Leetcode 187. Repeated DNA Sequences

Problem

All DNA is composed of a series of nucleotides abbreviated as A, C, G, and T, for example: "ACGAATTCCG". When studying DNA, it is sometimes useful to identify repeated sequences within the DNA.

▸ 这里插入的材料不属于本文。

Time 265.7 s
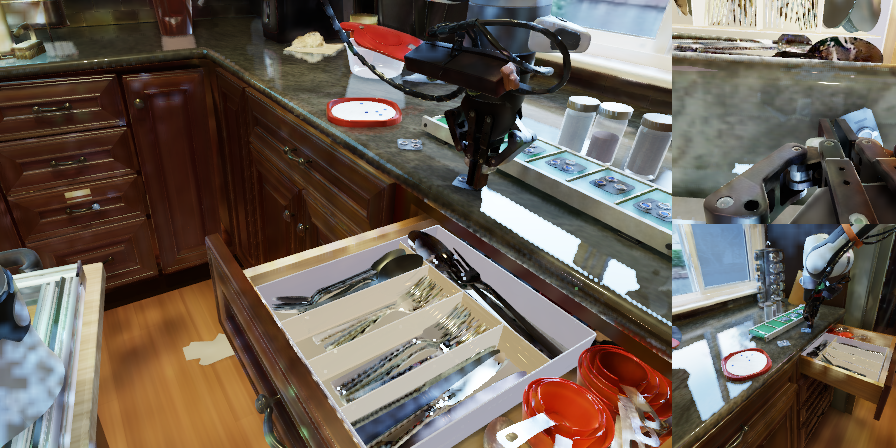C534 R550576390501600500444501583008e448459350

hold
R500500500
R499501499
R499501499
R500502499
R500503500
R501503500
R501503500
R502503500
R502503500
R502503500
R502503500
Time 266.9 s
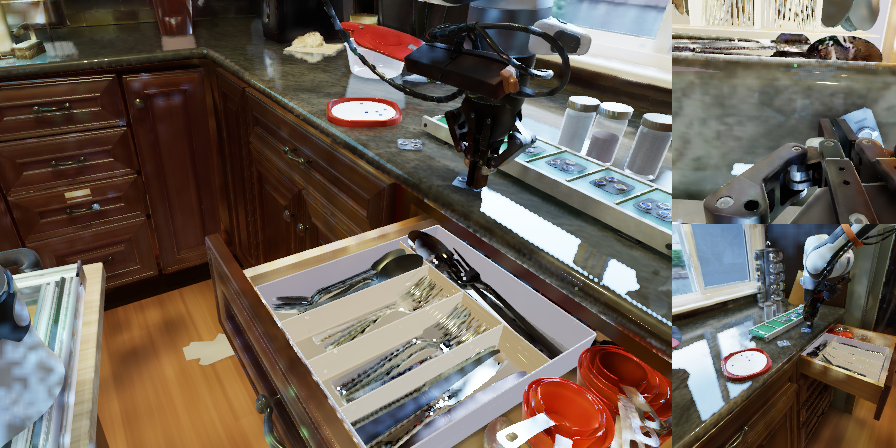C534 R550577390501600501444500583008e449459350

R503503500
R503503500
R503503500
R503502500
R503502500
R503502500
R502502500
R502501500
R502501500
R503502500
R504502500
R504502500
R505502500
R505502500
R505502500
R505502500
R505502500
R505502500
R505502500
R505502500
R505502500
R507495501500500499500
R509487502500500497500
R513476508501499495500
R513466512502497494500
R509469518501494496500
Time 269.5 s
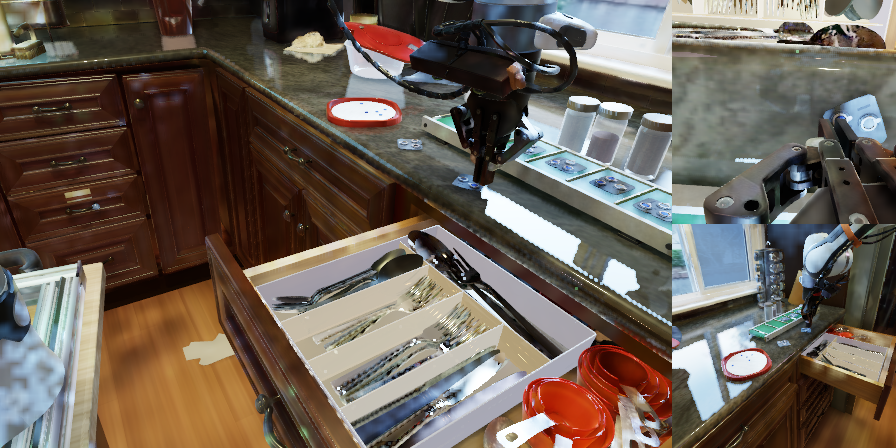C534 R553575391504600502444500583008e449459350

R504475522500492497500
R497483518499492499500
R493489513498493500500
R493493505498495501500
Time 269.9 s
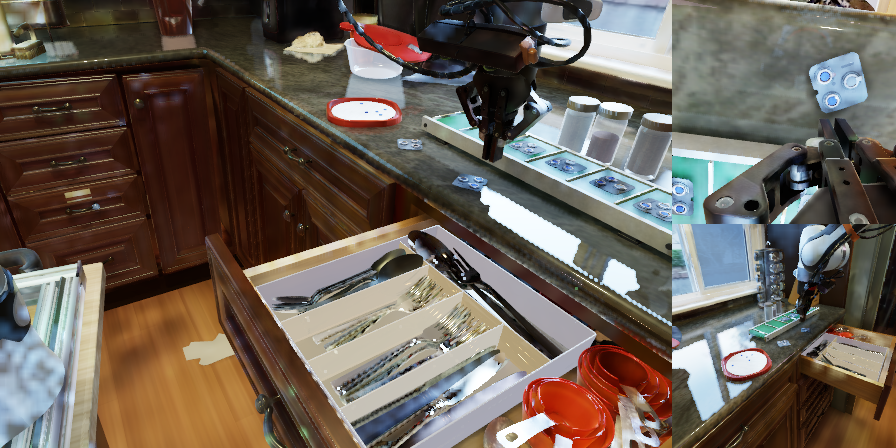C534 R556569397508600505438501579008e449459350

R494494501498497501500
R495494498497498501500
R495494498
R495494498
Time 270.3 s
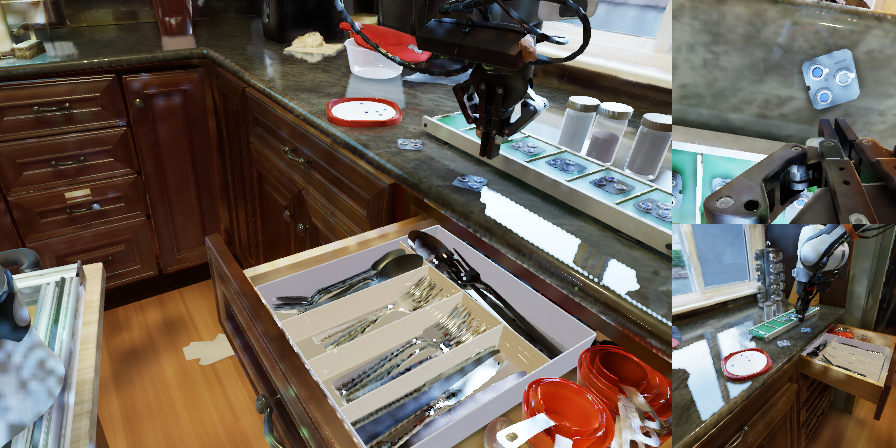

Write a function to find all the 10-letter-long sequences (substrings) that occur more than once in a DNA molecule.

For example,

Given s = "AAAAACCCCCAAAAACCCCCCAAAAAGGGTTT",

Return:
["AAAAACCCCC", "CCCCCAAAAA"].

Solution

最直接的方法就是从头到尾，借助unordered_map, 对每一个可能性对进行查找，看有没有重复的

class Solution {
public:
    vector<string> findRepeatedDnaSequences(string s) {
        const int N = s.size();
        unordered_map<string,int> mp;
        for( int i = 0; i < N - 9; i++){
            string str = s.substr(i, 10);
            mp[str]++;
        }
        vector<string> rst;
        for( auto it = mp.begin(); it != mp.end(); it++){
            if(it->second > 1) rst.push_back(it->first);
        }
        return rst;
    }
};

优化版

用A， C， G， T 都对应一个数字，然后把每一个字符串化作数字

这样 A 对应 0， C对应1， G对应2， T对应3

每两位表示一个字母，一个序列是10个字母，那就是20个数字是一个序列，掩码mask就是 1 << 20 -1; 

每次向左移动两位。

借用位操作的一些技巧。

这里解释的很好  https://leetcode.com/discuss/74330/20-ms-solution-c-with-explanation

class Solution {
    
public:
    vector<string> findRepeatedDnaSequences(string s) {
        if(s.size() < 11) return vector<string>();
        char lib[4];
        lib['A'] = 0; lib['C'] = 1;lib['G'] = 2;lib['T'] = 3;
        
        unordered_map<int,int> mp;
        vector<string> rst;
        
        int curNum = 0, mask = ( 1 << 20 ) - 1;
        for( int i = 0; i < s.size() ; i++) {
            curNum = ((curNum << 2 )&mask) | lib[s[i]];
            
            if(i >= 9){
                
                if(mp[curNum]++ == 1) {
                    rst.push_back(s.substr(i-9, 10));
                }
            }
        }
        return rst;
    }
};

不知道为什么 local compiler 能通过， leetcode 就不能通过。。。。。。。。。。